Tadi malam, Shi Xiaonan dan Wang Kai pulang dengan wajah masam, tak bicara satu sama lain. Bibi Wang juga tak berani banyak bertanya, menunggu sampai tengah malam, malah terdengar anak dan menantunya bertengkar.
Shi Xiaonan tipe orang yang menjaga harga diri, tak mau jadi bahan gunjingan tetangga, jadi bertengkar pun suaranya ditahan. Wang Kai juga demikian.
Bibi Wang menempelkan telinga ke dinding, mendengarkan lama tapi tetap tidak paham, hanya sempat mendengar nama Ning Weidong.
Ning Weidong pun menceritakan bagaimana ia bertemu Shi Xiaonan yang cedera, lalu memboncengnya pulang naik sepeda. Setelah selesai, ia menepuk paha, “Bibi Wang, begitulah ceritanya. Saya pikir, kita semua tetangga, tapi siapa sangka… Coba Bibi bilang, harus mengadu ke mana?”
Bibi Wang baru paham, buru-buru meminta maaf, “Aduh, kakakmu Wang itu memang keras kepala, Bibi mewakili dia minta maaf padamu…” Ia berceloteh panjang, lalu berpesan, “Weidong, sebaiknya jangan ceritakan ini pada siapa-siapa.”

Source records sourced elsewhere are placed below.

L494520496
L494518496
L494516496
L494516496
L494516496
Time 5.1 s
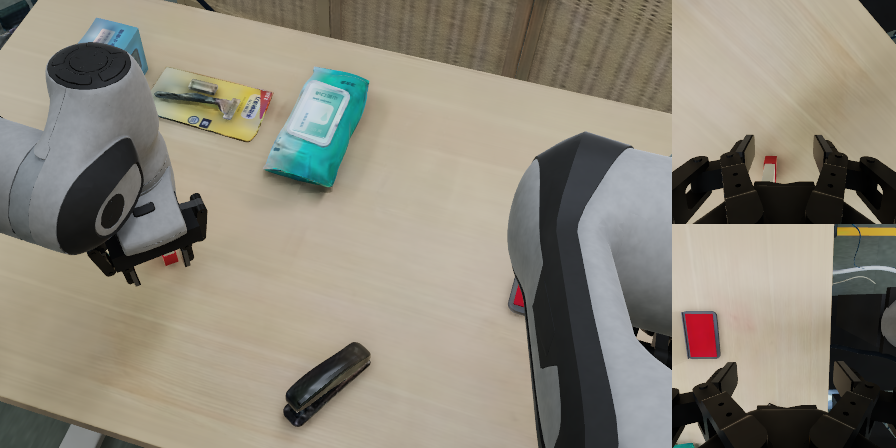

Ning Weidong mengerti kekhawatiran Bibi Wang, hal seperti ini memang mudah jadi bahan omongan. Bagaimanapun, Shi Xiaonan itu menantunya, kalau sampai gosip tersebar, anak lelakinya yang bakal malu.
Selesai berpesan, Bibi Wang masih merasa kurang lega, berkata agar Ning Weidong menunggu, lalu masuk ke rumah. Tak lama keluar lagi, membawa sekotak rokok dan menyerahkannya pada Ning Weidong. “Bibi terima kasih padamu.”
Ning Weidong melihat, itu merek Da Qianmen, tiga puluh sen per bungkus, cukup layak. Ia tersenyum, “Tenang saja, Bibi, saya tahu bagaimana harus bersikap. Saya masuk dulu.”
Setelah dapat jaminan, Bibi Wang sedikit lega, namun saat melihat Ning Weidong masuk ke halaman dalam, wajahnya justru berubah muram. Dalam hati ia merasa, anak keduanya dan Shi Xiaonan sepertinya benar-benar sudah di ujung jalan.